Hsu believes that students should gain proficiency not only with Western attitudes, but with Chinese philosophies like Taoism, Confucianism, and Buddhism, along with Chinese and American history.
“Given US-China tensions, we need to teach our young people about Asian American and Chinese history, and their place in the world. After you drop off the kids, you can stay; either volunteer in the classroom to help with reading in Chinese, chaperone field trips, teach tai chi, or work in the garden,” said Hsu.
The garden was part of ACTCM’s campus and will remain in place at the Academy.
A key partnership will be with the Chinese Hospital, located at in Chinatown.
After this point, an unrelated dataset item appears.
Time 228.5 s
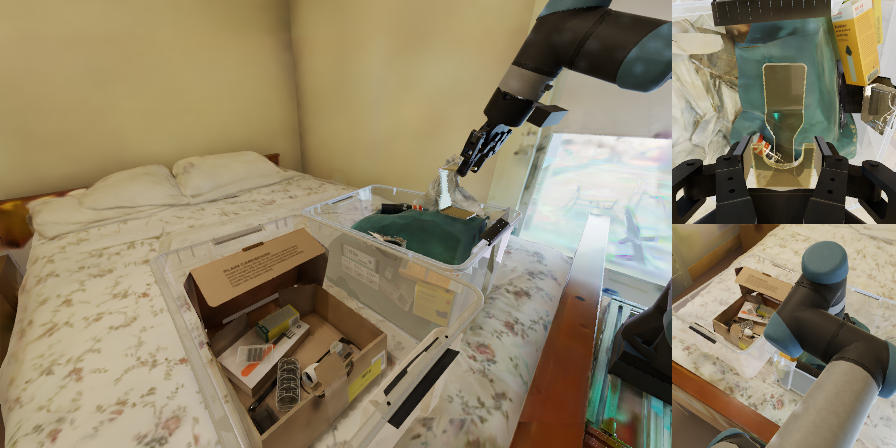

“Starting in middle school, we’ll bring students to the hospital to visit with seniors, while exposing them to various roles in the healthcare system. In addition to internships and volunteering, we’ll invite the hospital community to come to school to give classes on heart health and other topics, to benefit our school community’s parents and grandparents.”
Bert Hsu Academy’s tuition is $18,000 a year, which includes lunches and summer programming. The nonprofit, K-8 private school can accommodate 20 students per grade. The only admission criteria are that students sign a contract to learn, and parents commit to support the student and the school.
The deadline for formal applications was June 16, followed by evaluations and interviews. Students will be accepted on a rolling basis. Open houses and tours will take place in August.